At the same time, the display reorganizes the constellation as a sphere. Highlighted particles in this sphere represent all visitors who share the same concerns as this visitor. Others particles, in the background, represent all visitors with different concerns. This creates an animated infographic that visualizes in a simple and bold way, how one visitor’s particular concern relates to all others. The visitor, also represented by a particle, sees that he or she is not alone, but is instead part of something greater. As complementary information, in the last screen of the group, we show in numbers and graphs, the 3 main concerns of all visitors, by theme.

Keep an eye on the CFM blog for IRIS+: part 2, in which museum staff will discuss how they decided what kind of personality their AI chatbot should have, and how it should behave in order to demonstrate the museum’s values about sustainability, tolerance, and inclusion.
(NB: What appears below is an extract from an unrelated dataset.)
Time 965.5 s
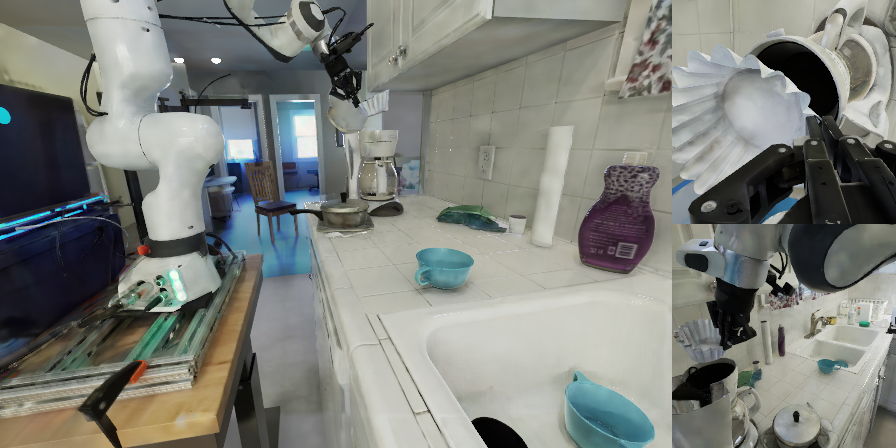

Daniel Morena is the founder and creative technologist ahead of 32Bits, the interactive design company responsible for the development of some of the most well-known interactive installations in Brazil, such as the “Alley of Words” in the Museum of Portuguese Language, “Art that Reveals History” in Catavento Cultural Institute, “Livro-Obra” (an application for iOS that digitally recreates Lygia Clark’s homonymous work), as well as “IRIS” and “IRIS+” at the Museum of Tomorrow. He has been working for almost 20 years, creating dialogs between art, culture, design, and technology, and it is responsible for the studio technological research and digital products. Since 2018, he lectures about Experience Design in Entertainment Design Master course held by IED Rio (European Design Institute).